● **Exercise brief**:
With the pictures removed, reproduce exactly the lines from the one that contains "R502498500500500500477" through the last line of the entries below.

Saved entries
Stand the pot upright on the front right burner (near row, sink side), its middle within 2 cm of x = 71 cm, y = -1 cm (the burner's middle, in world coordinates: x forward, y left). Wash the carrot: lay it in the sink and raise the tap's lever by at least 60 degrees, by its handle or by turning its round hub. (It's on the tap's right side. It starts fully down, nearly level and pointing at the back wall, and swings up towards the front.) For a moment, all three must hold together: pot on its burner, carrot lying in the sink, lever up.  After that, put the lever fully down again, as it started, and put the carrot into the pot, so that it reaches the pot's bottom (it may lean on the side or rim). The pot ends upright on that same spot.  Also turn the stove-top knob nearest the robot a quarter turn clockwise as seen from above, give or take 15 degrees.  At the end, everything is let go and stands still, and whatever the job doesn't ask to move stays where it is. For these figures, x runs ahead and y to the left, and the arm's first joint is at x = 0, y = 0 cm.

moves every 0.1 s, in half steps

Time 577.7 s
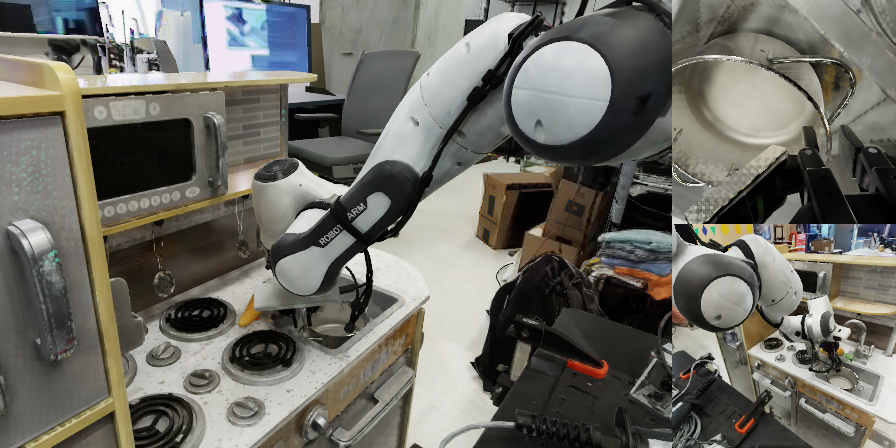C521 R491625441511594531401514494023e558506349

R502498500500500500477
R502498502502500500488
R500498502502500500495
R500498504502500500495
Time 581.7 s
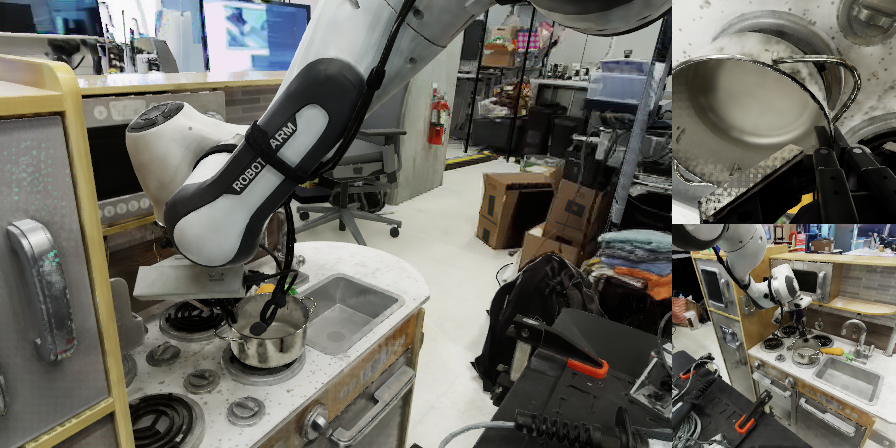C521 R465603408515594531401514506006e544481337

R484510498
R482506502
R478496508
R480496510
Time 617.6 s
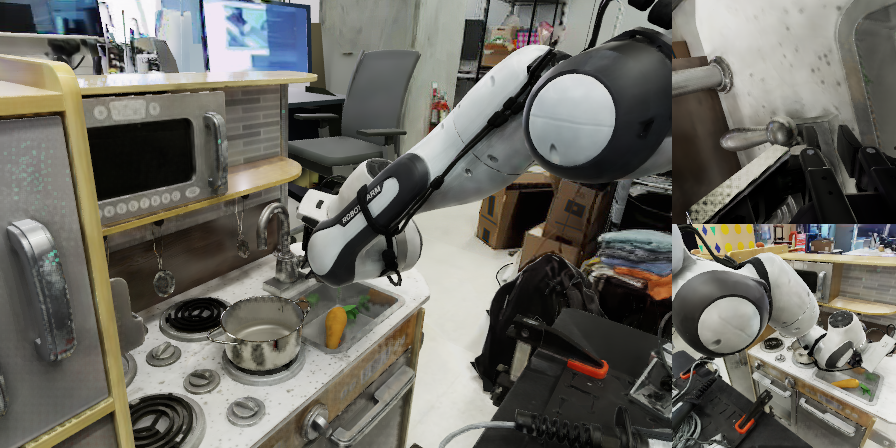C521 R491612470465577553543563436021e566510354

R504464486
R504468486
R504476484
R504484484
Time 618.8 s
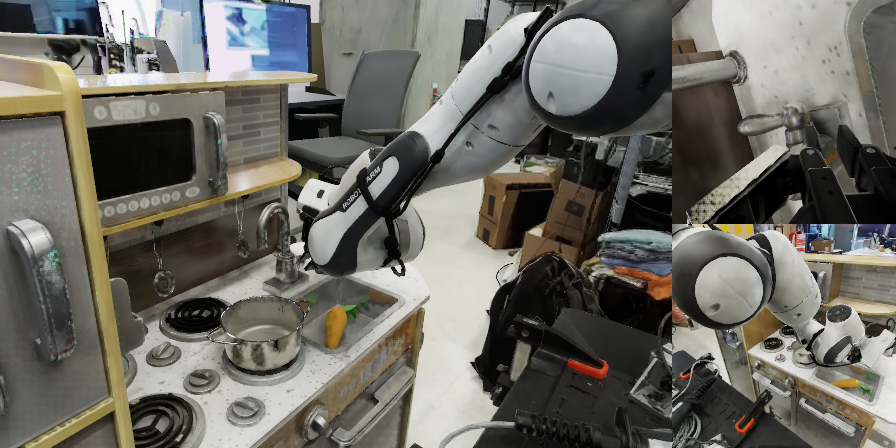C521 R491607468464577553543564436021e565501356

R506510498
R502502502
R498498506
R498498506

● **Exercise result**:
R502498500500500500477
R502498502502500500488
R500498502502500500495
R500498504502500500495
Time 581.7 s
C521 R465603408515594531401514506006e544481337

R484510498
R482506502
R478496508
R480496510
Time 617.6 s
C521 R491612470465577553543563436021e566510354

R504464486
R504468486
R504476484
R504484484
Time 618.8 s
C521 R491607468464577553543564436021e565501356

R506510498
R502502502
R498498506
R498498506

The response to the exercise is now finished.